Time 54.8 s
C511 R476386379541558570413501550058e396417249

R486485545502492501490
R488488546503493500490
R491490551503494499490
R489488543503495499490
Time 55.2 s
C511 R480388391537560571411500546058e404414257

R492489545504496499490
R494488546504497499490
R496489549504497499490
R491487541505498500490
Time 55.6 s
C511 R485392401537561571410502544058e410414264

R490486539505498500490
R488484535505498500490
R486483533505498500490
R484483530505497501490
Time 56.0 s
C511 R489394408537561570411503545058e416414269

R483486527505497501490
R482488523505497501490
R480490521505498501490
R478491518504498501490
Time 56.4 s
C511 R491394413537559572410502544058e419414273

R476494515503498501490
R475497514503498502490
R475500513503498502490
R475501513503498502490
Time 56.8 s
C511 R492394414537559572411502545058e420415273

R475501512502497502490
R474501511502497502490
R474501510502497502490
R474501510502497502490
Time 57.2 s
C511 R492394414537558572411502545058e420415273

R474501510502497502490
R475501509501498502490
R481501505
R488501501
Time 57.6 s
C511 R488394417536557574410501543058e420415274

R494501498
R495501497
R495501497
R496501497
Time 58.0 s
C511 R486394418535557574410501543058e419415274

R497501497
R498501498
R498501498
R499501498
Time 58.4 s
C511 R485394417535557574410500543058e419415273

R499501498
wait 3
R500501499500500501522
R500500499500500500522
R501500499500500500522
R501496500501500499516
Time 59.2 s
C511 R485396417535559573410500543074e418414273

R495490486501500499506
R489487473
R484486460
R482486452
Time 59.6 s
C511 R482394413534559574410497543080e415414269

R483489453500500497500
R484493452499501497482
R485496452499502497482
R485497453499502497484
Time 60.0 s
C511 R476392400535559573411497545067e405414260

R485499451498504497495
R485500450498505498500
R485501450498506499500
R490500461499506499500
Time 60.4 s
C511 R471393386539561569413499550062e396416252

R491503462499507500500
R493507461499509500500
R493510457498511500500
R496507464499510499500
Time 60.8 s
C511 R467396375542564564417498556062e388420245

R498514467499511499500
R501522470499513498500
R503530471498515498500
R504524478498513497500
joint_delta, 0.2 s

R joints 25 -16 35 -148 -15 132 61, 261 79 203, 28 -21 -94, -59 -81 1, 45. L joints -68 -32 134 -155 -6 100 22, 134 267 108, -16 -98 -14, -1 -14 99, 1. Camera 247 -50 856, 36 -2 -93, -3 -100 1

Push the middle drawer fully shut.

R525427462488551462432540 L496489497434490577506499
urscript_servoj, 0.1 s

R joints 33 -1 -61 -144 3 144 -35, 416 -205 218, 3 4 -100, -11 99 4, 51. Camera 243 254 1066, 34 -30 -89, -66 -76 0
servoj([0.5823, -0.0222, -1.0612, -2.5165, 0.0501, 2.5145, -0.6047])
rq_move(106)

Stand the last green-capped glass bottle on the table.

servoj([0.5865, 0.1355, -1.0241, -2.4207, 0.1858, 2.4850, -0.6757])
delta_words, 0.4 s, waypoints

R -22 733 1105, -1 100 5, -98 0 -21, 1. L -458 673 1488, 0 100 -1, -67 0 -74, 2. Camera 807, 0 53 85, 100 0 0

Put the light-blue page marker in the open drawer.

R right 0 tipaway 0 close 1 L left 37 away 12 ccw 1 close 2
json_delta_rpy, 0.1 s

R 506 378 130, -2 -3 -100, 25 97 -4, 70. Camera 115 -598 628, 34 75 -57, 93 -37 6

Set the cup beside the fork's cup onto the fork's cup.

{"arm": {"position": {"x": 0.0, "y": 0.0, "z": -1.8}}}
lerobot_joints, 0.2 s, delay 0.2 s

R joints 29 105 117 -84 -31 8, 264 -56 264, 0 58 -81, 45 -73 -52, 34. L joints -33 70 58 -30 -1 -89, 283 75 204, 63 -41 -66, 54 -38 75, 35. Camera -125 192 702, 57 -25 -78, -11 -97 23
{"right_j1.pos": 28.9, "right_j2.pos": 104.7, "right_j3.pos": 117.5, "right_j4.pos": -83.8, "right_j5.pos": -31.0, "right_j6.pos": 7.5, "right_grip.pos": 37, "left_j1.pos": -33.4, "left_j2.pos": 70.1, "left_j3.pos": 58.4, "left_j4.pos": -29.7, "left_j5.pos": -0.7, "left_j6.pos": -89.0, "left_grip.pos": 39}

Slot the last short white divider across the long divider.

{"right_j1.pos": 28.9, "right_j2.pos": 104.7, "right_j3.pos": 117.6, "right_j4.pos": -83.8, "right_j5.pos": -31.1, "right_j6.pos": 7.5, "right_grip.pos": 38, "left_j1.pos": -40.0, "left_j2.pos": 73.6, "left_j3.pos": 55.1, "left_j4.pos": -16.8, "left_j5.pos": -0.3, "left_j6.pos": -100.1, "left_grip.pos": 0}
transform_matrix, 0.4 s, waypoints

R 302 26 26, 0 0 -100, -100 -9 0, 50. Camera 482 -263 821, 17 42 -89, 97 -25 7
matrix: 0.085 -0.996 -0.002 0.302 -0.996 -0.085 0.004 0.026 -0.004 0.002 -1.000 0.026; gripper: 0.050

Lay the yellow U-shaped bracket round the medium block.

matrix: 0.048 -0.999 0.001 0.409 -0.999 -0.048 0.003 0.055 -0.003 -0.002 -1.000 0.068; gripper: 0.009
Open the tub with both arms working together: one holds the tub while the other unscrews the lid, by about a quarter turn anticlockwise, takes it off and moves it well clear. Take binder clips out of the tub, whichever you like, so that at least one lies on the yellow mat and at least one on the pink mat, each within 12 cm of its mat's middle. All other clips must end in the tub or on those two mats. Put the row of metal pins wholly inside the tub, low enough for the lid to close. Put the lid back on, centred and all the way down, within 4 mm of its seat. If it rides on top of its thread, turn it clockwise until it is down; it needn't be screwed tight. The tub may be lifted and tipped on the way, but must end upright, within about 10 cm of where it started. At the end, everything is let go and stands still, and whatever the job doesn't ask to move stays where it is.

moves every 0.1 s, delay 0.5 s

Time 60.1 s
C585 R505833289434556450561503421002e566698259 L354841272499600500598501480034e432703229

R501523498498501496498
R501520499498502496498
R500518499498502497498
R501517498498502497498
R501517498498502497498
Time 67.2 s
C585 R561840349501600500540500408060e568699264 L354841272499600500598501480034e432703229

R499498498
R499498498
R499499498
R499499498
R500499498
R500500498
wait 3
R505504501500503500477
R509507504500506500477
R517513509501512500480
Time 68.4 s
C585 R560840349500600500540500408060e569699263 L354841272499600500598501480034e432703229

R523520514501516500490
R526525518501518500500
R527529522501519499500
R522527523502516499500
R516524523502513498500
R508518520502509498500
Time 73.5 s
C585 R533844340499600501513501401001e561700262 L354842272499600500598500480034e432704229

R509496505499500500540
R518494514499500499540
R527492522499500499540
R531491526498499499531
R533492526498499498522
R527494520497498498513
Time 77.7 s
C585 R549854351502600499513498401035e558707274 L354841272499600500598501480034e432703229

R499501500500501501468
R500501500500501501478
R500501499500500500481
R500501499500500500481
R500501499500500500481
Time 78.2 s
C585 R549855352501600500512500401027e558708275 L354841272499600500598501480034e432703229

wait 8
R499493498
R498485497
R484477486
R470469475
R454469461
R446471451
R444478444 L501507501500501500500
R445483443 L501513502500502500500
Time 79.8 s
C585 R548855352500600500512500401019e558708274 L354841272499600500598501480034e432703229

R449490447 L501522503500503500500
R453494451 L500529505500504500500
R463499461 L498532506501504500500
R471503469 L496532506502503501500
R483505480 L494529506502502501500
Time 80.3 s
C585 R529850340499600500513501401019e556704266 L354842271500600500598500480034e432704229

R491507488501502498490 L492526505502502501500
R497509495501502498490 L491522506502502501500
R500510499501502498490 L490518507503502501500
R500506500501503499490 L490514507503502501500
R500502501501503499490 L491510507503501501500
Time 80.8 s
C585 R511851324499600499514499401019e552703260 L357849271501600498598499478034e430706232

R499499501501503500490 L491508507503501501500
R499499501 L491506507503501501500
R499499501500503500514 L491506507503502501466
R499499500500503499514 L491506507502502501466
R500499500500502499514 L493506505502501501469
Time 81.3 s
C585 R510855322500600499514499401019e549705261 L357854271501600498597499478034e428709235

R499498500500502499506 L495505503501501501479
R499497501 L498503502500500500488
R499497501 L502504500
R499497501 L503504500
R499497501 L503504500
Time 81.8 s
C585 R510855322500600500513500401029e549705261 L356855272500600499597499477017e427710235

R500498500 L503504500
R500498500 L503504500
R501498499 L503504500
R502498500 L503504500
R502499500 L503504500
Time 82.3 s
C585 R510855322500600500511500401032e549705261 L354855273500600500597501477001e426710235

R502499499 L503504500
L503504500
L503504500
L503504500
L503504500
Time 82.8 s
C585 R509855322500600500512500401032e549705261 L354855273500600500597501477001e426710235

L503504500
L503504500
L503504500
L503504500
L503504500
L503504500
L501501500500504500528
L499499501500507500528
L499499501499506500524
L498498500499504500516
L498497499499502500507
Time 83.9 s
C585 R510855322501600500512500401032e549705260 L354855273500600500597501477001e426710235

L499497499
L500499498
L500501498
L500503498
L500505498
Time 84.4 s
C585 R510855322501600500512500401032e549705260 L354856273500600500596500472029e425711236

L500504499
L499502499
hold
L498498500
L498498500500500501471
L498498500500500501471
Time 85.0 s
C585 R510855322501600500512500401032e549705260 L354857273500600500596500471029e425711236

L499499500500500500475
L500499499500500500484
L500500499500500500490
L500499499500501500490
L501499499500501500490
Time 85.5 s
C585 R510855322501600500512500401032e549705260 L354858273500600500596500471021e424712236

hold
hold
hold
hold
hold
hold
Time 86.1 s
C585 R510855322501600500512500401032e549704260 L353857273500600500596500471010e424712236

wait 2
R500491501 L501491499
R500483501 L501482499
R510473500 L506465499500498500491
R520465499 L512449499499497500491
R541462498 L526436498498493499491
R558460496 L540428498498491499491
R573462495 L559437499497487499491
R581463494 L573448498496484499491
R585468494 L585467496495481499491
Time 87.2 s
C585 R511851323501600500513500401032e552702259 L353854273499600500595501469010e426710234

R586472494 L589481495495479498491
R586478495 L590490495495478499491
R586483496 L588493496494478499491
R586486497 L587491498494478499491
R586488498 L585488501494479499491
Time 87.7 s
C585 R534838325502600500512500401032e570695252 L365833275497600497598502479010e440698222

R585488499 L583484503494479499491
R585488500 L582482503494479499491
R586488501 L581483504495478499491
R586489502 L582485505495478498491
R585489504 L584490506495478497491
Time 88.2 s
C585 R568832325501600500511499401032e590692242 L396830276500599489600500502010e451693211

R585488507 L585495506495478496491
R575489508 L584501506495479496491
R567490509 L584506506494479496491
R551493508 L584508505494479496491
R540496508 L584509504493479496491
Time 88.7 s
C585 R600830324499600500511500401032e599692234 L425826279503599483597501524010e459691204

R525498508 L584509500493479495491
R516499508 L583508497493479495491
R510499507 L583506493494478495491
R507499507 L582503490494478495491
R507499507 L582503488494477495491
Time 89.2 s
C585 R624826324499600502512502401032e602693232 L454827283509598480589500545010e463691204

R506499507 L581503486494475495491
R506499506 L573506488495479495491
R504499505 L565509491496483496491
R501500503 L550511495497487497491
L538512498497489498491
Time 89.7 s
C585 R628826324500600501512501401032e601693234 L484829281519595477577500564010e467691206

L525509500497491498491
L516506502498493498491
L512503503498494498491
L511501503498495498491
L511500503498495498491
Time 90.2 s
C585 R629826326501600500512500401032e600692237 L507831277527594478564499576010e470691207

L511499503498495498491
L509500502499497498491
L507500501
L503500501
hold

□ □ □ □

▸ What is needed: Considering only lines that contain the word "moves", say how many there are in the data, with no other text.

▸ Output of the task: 2